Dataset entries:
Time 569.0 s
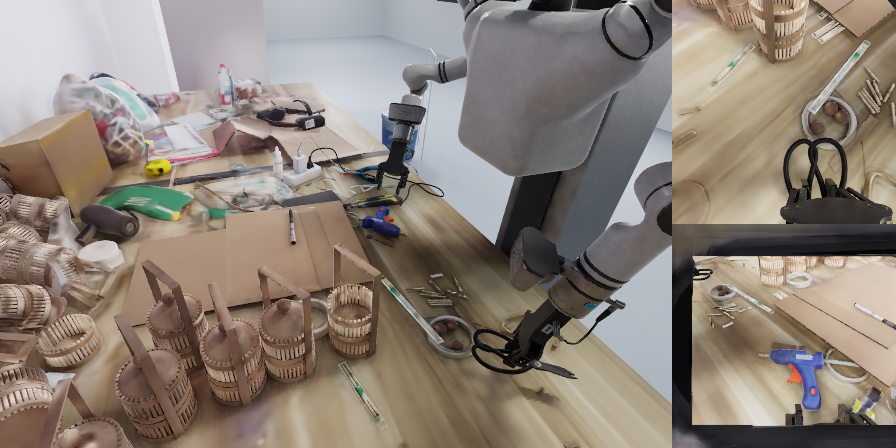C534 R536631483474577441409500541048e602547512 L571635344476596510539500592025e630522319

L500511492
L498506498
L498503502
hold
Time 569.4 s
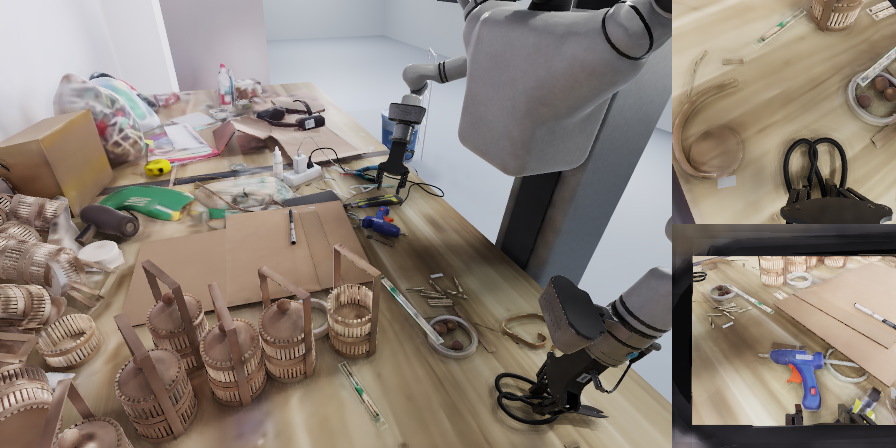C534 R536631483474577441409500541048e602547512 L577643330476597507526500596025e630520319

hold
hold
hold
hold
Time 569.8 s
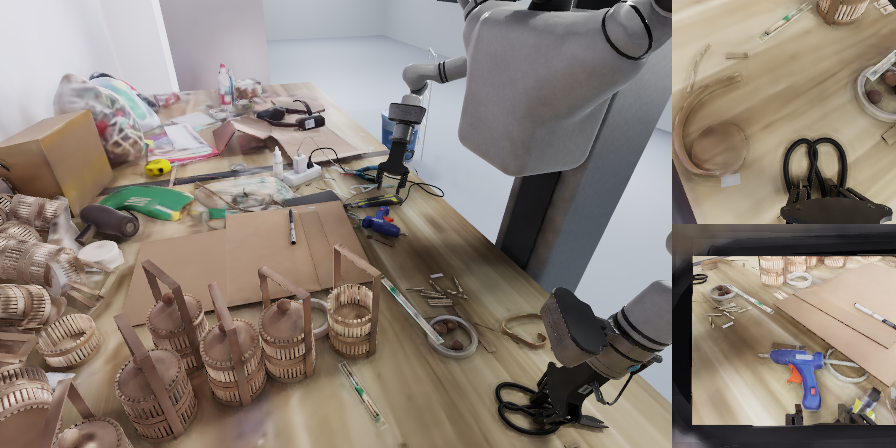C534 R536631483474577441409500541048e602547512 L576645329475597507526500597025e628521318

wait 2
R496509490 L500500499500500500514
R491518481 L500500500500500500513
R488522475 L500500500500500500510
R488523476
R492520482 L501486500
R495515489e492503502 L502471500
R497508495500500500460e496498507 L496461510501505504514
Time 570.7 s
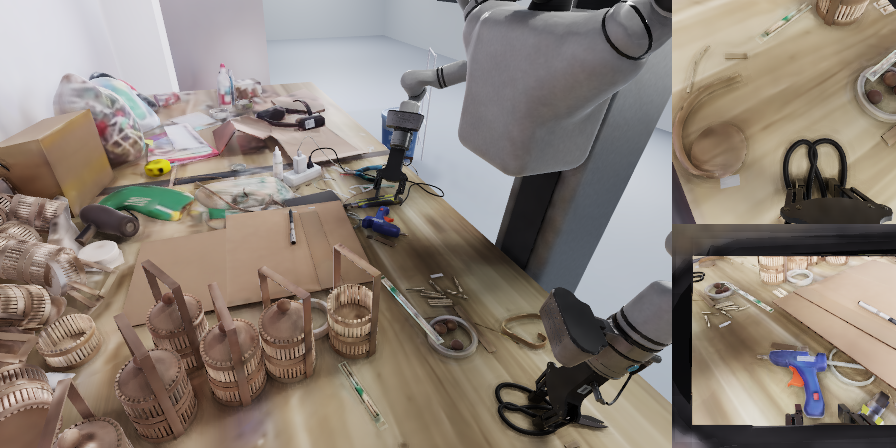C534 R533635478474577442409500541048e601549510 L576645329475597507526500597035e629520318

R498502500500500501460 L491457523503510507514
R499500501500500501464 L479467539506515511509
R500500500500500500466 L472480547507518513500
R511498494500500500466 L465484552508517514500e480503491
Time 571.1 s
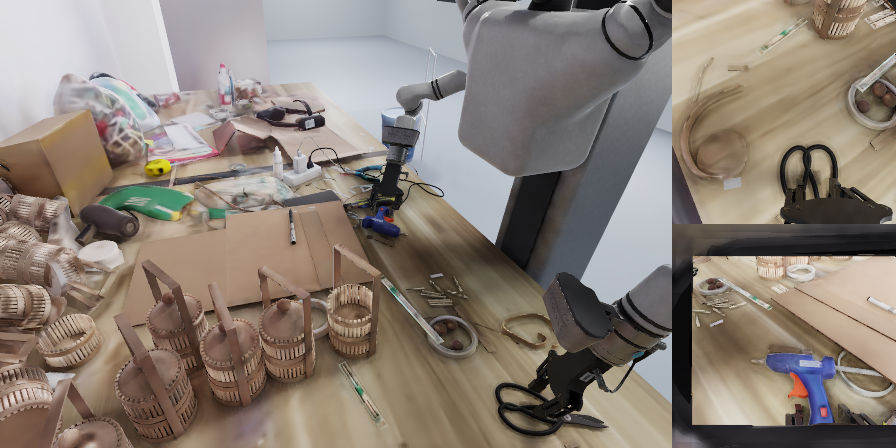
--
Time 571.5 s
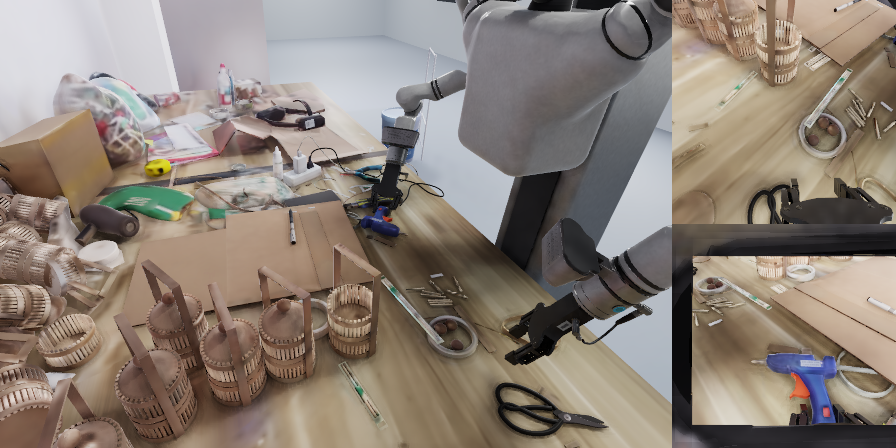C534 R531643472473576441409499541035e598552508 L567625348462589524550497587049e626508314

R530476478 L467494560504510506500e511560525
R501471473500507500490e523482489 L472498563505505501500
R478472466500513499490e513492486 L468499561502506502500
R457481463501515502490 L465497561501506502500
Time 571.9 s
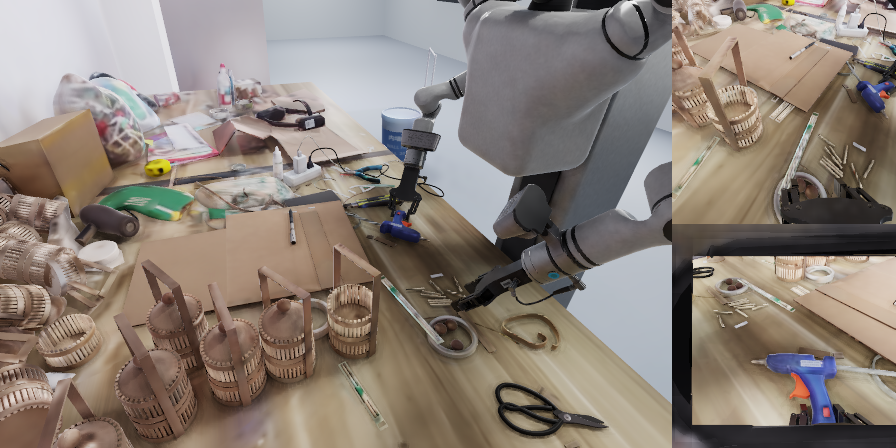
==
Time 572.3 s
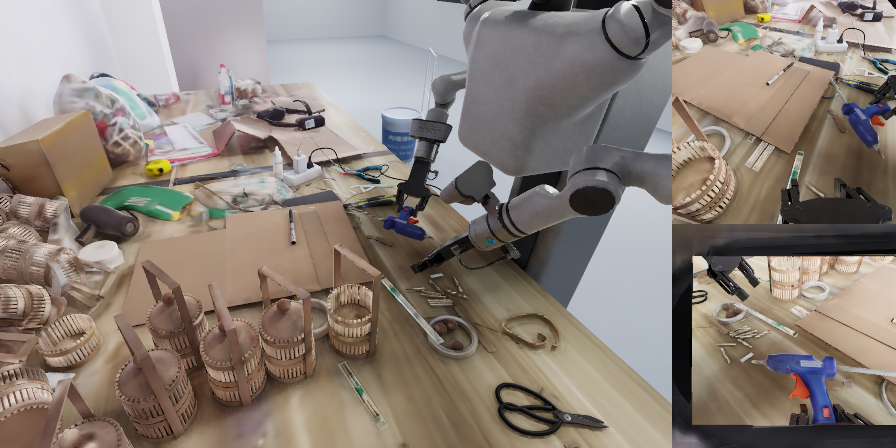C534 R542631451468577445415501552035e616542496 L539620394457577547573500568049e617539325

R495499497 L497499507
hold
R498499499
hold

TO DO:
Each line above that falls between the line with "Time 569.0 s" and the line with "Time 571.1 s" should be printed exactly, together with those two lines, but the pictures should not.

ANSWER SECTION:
Time 569.0 s
C534 R536631483474577441409500541048e602547512 L571635344476596510539500592025e630522319

L500511492
L498506498
L498503502
hold
Time 569.4 s
C534 R536631483474577441409500541048e602547512 L577643330476597507526500596025e630520319

hold
hold
hold
hold
Time 569.8 s
C534 R536631483474577441409500541048e602547512 L576645329475597507526500597025e628521318

wait 2
R496509490 L500500499500500500514
R491518481 L500500500500500500513
R488522475 L500500500500500500510
R488523476
R492520482 L501486500
R495515489e492503502 L502471500
R497508495500500500460e496498507 L496461510501505504514
Time 570.7 s
C534 R533635478474577442409500541048e601549510 L576645329475597507526500597035e629520318

R498502500500500501460 L491457523503510507514
R499500501500500501464 L479467539506515511509
R500500500500500500466 L472480547507518513500
R511498494500500500466 L465484552508517514500e480503491
Time 571.1 s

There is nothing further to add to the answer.